III.-God took him. 1. From faith to sight, 1 Cor. xiii. 12.-2. From labour to rest, from warfare to peace, from bearing the cross to wearing the crown, 1 Tim. iv. 7,8.---3. From an unbelieving world who rejected the word of God, to the society of those who lived on the promises and died in faith, Heb. xi. 13.-4. From the service of the church, from the affection of family and friends, to the general assembly and church of the first-born, whose names are written in heaven, and to Jesus the mediator of the new covenant-to an innumerable company of angels, and the spirits of the just made perfect, Heb. xii.' 2, 3.-5. From the evil to come, either upon himself, in the ordinary course of events, or upon the church from a wicked world, or upon the world itself from the inflictions of a righteous providence, into that place where sorrow or misery shall enter no more, Rev. xxi. 27.

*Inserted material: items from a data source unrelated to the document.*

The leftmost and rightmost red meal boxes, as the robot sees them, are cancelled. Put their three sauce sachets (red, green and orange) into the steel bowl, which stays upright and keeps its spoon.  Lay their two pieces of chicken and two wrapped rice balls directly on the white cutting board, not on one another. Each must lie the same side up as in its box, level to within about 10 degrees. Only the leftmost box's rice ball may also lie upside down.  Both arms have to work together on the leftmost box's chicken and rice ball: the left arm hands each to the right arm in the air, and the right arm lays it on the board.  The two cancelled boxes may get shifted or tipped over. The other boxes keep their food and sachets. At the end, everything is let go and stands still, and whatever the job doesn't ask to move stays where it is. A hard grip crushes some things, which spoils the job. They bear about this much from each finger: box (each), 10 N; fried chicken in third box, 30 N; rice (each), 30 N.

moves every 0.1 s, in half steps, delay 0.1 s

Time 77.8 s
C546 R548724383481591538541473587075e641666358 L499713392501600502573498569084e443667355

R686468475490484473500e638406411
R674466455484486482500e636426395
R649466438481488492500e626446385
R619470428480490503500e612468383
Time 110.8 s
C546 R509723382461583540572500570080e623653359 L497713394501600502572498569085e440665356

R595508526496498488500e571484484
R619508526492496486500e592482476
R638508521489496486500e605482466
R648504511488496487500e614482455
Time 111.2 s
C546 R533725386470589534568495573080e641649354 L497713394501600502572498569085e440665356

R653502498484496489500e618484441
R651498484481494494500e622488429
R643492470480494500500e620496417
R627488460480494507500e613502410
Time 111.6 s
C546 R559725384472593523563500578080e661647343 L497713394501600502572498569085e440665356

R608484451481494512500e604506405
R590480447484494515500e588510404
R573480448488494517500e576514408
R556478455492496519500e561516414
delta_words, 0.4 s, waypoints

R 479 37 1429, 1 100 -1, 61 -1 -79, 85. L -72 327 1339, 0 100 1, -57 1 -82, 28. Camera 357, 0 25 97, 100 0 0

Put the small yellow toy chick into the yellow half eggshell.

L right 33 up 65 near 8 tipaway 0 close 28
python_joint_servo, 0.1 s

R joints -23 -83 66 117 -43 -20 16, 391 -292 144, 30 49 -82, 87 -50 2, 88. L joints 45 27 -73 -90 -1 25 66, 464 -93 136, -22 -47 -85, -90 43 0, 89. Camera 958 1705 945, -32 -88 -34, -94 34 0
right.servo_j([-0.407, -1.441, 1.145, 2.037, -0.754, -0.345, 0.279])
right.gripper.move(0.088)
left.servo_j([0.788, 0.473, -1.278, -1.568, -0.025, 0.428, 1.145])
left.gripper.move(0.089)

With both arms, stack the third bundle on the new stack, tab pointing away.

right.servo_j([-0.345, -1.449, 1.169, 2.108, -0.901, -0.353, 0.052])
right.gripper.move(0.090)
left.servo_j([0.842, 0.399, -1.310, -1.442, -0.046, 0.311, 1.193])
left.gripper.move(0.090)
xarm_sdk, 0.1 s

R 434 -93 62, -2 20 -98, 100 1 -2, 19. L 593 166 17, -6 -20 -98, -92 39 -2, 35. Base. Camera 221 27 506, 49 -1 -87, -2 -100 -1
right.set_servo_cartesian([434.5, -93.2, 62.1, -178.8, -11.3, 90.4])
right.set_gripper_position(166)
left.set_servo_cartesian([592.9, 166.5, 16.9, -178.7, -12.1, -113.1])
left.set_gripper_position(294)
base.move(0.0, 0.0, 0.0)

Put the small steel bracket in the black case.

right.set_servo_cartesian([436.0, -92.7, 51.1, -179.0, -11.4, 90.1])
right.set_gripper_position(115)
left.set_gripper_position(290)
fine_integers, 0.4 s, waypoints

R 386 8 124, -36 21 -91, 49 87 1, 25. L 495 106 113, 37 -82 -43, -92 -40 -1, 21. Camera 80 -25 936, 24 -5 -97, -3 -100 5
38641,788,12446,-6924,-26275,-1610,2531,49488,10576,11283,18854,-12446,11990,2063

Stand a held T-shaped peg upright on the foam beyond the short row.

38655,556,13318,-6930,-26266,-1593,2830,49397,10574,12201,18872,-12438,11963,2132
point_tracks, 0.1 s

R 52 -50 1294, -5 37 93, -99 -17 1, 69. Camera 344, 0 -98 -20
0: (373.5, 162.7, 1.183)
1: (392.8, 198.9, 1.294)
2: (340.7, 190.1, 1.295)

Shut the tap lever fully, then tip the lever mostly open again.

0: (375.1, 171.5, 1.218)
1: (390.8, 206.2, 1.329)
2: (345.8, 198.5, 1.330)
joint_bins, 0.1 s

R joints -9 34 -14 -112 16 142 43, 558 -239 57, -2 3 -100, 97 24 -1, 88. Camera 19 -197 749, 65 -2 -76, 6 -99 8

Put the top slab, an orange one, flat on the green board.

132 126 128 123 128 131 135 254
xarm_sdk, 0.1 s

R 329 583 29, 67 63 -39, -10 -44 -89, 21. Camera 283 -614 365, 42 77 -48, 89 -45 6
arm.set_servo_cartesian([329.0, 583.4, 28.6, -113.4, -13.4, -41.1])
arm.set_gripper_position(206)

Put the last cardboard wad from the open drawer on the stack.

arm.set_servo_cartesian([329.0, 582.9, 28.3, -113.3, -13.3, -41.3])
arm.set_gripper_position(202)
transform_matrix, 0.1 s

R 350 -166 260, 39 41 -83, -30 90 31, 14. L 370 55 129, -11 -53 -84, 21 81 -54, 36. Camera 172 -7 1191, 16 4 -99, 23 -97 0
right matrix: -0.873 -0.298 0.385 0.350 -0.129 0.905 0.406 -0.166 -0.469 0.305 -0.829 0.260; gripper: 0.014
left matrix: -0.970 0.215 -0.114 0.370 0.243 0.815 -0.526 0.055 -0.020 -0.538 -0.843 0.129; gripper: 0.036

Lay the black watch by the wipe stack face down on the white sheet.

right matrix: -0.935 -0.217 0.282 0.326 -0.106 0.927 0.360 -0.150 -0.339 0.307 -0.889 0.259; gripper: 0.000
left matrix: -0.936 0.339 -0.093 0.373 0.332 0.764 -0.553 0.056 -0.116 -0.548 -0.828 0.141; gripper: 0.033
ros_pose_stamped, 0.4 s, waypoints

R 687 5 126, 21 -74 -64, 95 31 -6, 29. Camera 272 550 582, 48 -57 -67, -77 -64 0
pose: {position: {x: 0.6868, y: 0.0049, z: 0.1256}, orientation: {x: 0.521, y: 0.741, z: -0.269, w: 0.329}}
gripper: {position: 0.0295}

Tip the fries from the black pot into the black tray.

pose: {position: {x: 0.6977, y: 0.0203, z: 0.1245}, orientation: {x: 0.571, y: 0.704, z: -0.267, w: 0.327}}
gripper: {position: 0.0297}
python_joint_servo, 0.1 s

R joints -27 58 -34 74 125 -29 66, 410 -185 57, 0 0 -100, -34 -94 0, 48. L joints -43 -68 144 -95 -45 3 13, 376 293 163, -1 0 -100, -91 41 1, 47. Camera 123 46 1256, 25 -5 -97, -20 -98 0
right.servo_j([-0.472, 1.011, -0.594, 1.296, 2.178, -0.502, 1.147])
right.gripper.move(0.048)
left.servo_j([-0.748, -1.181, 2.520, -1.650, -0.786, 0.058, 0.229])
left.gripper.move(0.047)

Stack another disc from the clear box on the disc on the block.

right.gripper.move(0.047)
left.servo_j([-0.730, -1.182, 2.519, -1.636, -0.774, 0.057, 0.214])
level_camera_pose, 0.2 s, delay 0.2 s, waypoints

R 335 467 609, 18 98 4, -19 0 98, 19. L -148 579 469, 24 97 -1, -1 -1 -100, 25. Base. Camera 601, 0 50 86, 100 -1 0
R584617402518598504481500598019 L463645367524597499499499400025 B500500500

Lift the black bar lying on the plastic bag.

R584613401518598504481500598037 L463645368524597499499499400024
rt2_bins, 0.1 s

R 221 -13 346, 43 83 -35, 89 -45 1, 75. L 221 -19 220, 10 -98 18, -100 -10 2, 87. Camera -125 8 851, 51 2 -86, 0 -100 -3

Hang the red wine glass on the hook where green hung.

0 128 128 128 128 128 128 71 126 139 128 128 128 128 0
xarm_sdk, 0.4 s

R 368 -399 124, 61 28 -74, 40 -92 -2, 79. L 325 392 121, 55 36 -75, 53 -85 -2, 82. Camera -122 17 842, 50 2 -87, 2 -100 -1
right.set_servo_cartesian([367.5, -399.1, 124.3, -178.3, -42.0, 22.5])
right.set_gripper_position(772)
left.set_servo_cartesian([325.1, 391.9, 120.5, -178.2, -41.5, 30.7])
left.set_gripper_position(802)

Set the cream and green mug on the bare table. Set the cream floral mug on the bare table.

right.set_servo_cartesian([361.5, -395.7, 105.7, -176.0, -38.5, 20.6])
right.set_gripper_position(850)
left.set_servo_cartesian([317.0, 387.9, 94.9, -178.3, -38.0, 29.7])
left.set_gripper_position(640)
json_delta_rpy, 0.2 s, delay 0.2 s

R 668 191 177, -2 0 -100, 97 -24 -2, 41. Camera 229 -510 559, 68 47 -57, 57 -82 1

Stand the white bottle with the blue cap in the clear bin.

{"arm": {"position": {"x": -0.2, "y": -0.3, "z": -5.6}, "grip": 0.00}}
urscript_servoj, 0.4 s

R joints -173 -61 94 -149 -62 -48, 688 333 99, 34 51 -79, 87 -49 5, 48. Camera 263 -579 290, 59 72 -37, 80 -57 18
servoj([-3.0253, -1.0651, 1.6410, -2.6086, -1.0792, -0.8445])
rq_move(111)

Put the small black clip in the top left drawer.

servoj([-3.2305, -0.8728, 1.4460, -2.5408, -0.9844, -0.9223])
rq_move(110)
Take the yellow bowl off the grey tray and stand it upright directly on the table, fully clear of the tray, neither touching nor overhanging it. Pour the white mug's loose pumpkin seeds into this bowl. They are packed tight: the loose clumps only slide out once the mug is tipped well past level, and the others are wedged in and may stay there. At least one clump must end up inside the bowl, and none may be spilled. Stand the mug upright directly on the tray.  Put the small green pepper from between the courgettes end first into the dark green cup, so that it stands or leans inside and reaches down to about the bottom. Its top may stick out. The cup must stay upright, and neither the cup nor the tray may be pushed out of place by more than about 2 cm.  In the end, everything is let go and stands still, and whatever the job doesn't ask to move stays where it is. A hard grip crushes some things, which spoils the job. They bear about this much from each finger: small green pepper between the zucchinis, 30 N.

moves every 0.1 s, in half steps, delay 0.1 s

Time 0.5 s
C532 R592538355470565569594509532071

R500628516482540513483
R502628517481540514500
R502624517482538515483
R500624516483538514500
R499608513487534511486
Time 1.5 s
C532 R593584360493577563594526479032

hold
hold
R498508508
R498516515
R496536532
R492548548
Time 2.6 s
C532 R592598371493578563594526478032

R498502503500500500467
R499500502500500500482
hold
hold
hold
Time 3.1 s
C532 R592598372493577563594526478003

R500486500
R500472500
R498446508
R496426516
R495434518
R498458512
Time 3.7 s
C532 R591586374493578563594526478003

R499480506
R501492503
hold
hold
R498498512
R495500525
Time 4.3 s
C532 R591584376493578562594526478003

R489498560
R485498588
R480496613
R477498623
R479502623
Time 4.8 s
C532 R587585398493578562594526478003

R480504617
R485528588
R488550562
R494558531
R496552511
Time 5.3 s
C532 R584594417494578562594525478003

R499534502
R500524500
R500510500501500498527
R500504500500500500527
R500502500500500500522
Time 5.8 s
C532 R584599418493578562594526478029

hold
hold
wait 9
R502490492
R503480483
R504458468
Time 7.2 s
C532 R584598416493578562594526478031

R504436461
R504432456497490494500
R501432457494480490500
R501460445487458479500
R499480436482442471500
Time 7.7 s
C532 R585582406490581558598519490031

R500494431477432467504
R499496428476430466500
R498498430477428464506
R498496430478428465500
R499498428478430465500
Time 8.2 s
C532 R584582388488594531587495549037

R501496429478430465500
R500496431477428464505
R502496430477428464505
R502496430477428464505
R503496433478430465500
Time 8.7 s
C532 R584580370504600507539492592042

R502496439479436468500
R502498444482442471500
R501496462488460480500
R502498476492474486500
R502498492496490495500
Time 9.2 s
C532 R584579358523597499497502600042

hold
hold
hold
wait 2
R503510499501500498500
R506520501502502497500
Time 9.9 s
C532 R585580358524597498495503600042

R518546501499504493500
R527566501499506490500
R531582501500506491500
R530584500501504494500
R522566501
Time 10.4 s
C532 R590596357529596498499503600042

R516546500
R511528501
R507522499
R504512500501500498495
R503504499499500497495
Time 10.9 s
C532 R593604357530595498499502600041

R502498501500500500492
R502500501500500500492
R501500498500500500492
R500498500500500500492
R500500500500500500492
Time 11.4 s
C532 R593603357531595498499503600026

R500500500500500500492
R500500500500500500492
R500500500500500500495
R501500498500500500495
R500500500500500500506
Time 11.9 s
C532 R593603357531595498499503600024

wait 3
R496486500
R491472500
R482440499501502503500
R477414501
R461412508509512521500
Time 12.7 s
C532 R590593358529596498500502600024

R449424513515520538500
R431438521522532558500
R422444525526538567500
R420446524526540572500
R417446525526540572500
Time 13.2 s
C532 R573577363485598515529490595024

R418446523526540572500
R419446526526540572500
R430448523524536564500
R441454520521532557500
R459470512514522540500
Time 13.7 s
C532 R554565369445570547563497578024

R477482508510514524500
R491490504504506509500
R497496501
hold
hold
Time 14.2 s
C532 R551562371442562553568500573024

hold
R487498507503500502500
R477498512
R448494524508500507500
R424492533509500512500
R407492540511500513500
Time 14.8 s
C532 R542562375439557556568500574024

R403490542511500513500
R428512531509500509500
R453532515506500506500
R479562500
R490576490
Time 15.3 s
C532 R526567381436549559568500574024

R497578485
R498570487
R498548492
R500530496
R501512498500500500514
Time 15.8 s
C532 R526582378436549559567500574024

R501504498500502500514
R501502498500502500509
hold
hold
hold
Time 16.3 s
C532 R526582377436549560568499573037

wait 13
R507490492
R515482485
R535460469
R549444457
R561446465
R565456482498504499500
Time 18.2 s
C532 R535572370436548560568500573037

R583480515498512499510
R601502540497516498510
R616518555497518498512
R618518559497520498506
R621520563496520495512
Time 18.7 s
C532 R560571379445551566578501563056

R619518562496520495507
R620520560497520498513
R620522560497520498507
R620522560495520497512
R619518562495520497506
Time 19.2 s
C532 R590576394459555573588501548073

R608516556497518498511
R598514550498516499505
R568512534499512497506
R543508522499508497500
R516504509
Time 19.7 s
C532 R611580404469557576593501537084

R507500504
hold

We have thus, by expanding, in the light of Scripture, the compressed materials of the life of Enoch, endeavoured to exhibit a full view of his character in relation to God, and of God's mercy in relation to him. And as, notwithstanding individual differences, there is, ordinarily, a general resemblance amongst the members of families-so, amongst the children of God, we may well expect to have a certain family resemblance, in so far as we have a distinct view of their moral features. We, this day, commemorate one "who walked with God:" we lament one "who is not ;" and, though we see him not here, we follow him where he is, and our faith assures us, “God hath taken him."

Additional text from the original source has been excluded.